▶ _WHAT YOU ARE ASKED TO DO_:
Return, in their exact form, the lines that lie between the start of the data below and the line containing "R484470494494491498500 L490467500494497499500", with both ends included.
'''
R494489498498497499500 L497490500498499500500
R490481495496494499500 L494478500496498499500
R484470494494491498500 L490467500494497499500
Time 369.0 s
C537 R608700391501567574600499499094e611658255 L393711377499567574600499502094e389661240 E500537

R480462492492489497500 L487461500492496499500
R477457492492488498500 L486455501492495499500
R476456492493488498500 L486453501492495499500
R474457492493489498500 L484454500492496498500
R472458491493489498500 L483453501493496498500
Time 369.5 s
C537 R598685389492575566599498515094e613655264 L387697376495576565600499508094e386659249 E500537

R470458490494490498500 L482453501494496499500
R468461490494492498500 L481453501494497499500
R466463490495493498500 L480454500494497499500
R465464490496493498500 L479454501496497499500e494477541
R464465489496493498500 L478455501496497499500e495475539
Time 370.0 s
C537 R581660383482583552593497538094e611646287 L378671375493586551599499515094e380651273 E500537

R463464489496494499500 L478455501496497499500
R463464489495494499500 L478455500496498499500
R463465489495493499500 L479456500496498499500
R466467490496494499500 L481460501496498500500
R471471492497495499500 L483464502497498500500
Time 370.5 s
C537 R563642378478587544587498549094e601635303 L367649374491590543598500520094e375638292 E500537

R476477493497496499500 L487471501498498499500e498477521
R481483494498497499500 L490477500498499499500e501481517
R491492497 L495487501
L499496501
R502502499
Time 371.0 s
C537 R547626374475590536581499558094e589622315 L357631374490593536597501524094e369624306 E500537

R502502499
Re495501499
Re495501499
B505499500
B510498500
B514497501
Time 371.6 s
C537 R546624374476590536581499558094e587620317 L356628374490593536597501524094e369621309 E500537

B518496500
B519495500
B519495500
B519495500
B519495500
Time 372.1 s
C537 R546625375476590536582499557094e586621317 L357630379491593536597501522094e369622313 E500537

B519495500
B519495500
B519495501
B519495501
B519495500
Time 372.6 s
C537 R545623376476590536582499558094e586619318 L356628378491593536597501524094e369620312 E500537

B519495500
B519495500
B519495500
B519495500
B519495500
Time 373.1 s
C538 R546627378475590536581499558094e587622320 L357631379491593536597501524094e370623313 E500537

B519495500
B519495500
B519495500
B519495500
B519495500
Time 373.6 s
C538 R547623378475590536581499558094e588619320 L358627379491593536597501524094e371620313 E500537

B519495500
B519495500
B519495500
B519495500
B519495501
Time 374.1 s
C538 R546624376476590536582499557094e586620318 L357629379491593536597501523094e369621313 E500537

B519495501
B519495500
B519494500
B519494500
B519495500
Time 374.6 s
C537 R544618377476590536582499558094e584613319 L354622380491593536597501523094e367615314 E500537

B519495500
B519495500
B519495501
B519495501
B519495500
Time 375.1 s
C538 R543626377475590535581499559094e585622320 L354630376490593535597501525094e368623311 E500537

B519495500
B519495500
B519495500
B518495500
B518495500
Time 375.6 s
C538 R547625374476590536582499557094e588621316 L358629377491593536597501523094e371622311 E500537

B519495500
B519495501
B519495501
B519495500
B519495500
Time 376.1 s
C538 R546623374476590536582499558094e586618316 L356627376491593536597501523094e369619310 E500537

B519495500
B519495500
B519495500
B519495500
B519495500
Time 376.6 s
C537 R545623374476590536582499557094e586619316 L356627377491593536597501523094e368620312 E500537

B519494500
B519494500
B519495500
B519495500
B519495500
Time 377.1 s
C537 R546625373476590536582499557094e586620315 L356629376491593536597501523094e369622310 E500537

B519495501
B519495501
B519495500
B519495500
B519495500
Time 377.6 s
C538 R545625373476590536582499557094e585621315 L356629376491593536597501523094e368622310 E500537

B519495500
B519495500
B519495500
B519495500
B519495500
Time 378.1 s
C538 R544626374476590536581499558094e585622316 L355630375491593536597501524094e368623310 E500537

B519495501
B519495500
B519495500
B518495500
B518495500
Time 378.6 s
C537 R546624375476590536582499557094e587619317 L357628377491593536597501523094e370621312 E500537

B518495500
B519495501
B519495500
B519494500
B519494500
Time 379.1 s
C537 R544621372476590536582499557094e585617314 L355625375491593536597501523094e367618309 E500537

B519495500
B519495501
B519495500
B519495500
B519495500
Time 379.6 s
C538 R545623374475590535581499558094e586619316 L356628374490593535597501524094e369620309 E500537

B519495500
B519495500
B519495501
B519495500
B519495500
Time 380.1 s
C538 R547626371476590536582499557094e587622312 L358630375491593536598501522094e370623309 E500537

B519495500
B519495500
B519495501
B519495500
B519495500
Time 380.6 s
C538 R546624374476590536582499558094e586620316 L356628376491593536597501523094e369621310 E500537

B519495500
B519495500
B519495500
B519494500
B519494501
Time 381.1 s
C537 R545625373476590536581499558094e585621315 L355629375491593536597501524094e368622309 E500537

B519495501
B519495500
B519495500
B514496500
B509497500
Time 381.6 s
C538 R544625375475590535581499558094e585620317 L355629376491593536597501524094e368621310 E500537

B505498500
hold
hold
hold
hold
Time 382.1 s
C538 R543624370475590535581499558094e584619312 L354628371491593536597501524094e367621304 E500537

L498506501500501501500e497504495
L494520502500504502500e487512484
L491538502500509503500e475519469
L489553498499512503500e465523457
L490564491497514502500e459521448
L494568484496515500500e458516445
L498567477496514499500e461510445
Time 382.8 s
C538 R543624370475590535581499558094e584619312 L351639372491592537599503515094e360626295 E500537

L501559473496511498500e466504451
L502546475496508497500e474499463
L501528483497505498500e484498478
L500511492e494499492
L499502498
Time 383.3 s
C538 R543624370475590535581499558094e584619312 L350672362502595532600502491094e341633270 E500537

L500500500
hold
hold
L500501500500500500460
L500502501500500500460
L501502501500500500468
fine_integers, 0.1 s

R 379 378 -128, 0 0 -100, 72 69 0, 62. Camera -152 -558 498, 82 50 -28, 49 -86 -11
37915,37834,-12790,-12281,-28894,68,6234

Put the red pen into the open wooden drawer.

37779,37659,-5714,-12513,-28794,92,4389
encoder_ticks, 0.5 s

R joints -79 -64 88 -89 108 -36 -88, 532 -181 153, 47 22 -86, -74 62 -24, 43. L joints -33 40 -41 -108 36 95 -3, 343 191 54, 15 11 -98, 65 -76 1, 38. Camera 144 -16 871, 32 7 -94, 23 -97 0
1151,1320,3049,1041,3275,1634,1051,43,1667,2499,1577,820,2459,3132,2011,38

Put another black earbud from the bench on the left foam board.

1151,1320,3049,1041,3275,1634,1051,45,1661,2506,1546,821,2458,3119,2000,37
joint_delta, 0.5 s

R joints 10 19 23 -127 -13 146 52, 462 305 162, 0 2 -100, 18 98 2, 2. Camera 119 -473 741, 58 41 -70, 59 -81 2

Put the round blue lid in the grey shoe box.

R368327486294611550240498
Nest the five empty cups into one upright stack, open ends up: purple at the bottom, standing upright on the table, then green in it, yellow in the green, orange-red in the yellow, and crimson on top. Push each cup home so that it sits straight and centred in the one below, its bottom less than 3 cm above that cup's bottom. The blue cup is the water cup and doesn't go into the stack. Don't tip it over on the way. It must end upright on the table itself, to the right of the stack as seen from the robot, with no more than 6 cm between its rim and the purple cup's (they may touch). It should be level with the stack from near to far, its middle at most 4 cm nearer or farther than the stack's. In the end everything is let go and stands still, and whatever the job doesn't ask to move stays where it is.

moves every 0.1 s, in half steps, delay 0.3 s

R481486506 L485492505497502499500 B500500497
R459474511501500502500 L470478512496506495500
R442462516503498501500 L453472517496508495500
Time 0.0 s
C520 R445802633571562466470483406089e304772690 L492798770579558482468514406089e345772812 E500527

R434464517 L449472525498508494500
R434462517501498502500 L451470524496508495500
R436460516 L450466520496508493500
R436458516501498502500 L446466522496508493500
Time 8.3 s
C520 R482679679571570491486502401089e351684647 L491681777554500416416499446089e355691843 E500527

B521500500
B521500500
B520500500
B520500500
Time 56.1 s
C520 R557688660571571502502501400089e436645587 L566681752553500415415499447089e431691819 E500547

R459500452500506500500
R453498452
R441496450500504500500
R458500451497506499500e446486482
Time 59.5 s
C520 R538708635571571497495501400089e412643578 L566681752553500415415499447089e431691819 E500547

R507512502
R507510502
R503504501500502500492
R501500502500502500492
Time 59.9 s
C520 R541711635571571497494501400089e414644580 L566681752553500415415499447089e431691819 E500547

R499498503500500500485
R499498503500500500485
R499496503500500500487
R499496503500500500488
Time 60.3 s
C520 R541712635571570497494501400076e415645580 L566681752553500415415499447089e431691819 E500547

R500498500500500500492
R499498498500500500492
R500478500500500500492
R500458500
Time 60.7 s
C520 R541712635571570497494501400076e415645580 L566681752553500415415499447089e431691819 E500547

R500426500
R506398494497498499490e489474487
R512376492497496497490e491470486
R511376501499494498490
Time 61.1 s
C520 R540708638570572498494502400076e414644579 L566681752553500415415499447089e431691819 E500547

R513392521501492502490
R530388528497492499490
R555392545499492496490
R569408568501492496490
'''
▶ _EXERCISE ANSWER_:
R494489498498497499500 L497490500498499500500
R490481495496494499500 L494478500496498499500
R484470494494491498500 L490467500494497499500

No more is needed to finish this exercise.